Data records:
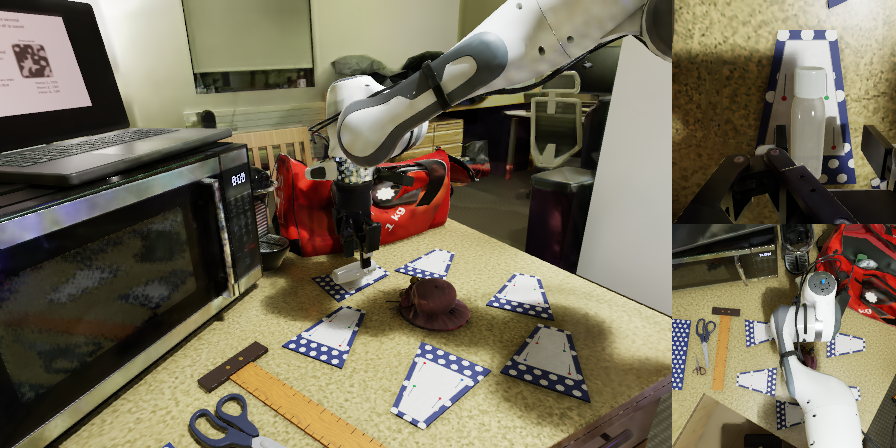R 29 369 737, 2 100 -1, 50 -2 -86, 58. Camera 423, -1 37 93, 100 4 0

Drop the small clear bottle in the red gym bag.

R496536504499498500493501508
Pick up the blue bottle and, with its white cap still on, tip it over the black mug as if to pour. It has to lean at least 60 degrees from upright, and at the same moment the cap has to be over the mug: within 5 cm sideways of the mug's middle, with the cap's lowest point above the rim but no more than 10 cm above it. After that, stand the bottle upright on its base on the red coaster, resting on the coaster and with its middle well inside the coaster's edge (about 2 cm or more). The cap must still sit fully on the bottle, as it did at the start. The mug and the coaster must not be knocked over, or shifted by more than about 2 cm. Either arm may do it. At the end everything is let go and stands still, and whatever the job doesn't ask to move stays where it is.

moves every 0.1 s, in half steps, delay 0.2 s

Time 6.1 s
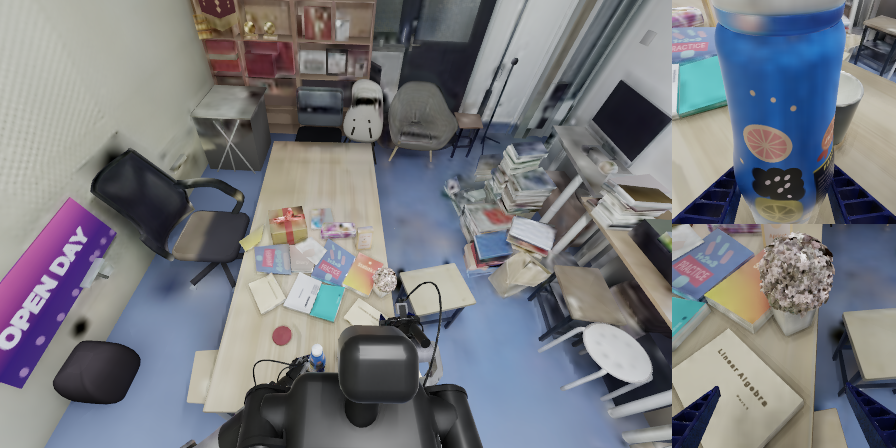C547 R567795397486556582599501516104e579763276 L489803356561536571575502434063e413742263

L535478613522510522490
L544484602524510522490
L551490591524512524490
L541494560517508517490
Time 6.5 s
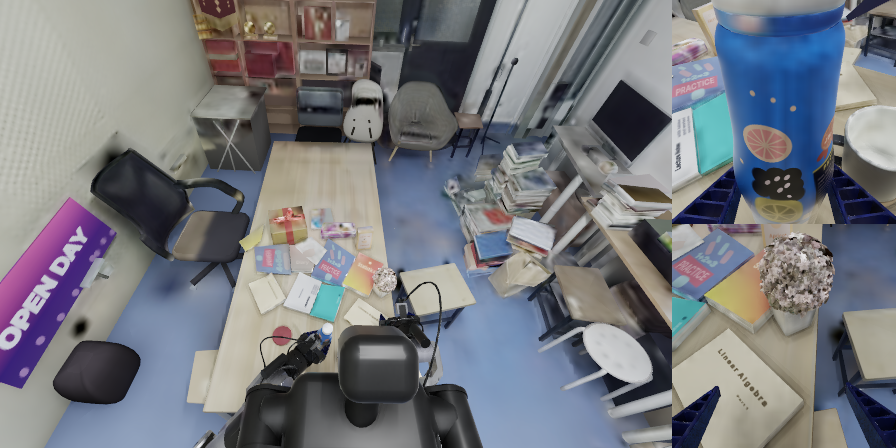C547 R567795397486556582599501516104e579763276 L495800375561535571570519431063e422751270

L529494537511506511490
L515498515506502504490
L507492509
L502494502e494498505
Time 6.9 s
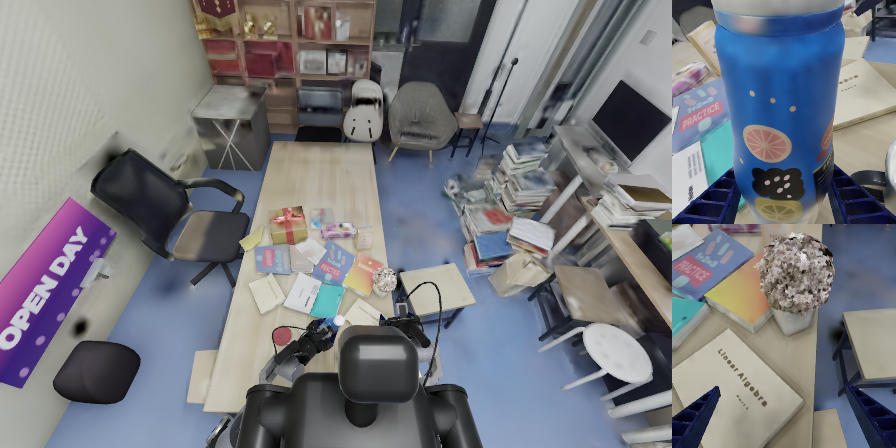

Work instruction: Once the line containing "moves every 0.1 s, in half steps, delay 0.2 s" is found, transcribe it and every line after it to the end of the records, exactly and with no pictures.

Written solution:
moves every 0.1 s, in half steps, delay 0.2 s

Time 6.1 s
C547 R567795397486556582599501516104e579763276 L489803356561536571575502434063e413742263

L535478613522510522490
L544484602524510522490
L551490591524512524490
L541494560517508517490
Time 6.5 s
C547 R567795397486556582599501516104e579763276 L495800375561535571570519431063e422751270

L529494537511506511490
L515498515506502504490
L507492509
L502494502e494498505
Time 6.9 s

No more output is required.